Cette capacité d’accompagnement, centrale dans sa paternité, semble avoir trouvé ses limites dans l’exercice du rôle de grand-père. Non par défaut d’affection, mais par une hiérarchisation contrainte des engagements affectifs.
Une confession qui dépasse le cadre de la célébrité
En exprimant ce regret à la télévision, Julien Clerc ne se contente pas de livrer un fragment de son intimité. Il met en lumière une réalité contemporaine souvent tue : la difficulté de concilier des rôles familiaux multiples à des âges avancés.

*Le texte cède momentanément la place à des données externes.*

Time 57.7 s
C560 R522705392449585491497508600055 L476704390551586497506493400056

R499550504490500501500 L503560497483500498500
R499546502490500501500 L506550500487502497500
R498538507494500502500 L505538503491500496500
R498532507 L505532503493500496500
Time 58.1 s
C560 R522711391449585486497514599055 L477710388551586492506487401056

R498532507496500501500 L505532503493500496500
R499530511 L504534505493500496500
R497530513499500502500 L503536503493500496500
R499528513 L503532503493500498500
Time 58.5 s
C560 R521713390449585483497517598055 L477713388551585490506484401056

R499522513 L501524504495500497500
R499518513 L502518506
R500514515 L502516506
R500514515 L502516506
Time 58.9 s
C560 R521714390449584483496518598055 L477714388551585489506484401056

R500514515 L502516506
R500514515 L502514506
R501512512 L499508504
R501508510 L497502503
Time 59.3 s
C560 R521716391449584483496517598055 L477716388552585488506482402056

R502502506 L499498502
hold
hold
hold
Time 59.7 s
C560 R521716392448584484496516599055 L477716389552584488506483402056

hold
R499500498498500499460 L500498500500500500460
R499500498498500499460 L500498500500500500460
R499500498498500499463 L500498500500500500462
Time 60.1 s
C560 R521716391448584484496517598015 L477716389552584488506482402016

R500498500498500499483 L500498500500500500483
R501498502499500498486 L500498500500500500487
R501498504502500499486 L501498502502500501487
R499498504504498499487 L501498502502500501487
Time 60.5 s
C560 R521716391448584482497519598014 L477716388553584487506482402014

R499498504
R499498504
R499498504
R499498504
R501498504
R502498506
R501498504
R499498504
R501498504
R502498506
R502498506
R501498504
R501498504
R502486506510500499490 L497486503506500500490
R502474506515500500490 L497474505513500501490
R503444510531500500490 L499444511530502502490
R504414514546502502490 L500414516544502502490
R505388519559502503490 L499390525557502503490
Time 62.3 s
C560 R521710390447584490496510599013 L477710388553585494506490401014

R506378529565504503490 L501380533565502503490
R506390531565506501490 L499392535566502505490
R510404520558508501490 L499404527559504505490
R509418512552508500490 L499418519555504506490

Sa parole, mesurée et sans justification excessive, résonne auprès de nombreuses familles confrontées aux mêmes dilemmes : comment transmettre lorsque l’on est encore en train d’élever ? Comment être grand-parent sans renoncer à une paternité active ?
Loin de toute idéalisation, Julien Clerc accepte l’imperfection de ce parcours. Une posture rare dans l’espace médiatique, où la réussite familiale est souvent présentée comme un acquis.
Le temps, dernier arbitre de la transmission
À travers cette confession, c’est enfin une réflexion plus large sur le temps qui s’impose. Le temps biologique, le temps affectif, le temps de la transmission. Autant de dimensions qui ne se synchronisent pas toujours harmonieusement.
Julien Clerc ne cherche ni l’absolution ni la réparation publique. Il constate, analyse et assume. Une démarche qui confère à sa parole une crédibilité et une profondeur rares.
À 77 ans, l’artiste continue d’interroger son rôle d’homme, au-delà de celui de chanteur. Et rappelle, avec une pudeur maîtrisée, que même les trajectoires les plus accomplies laissent place à des regrets silencieux.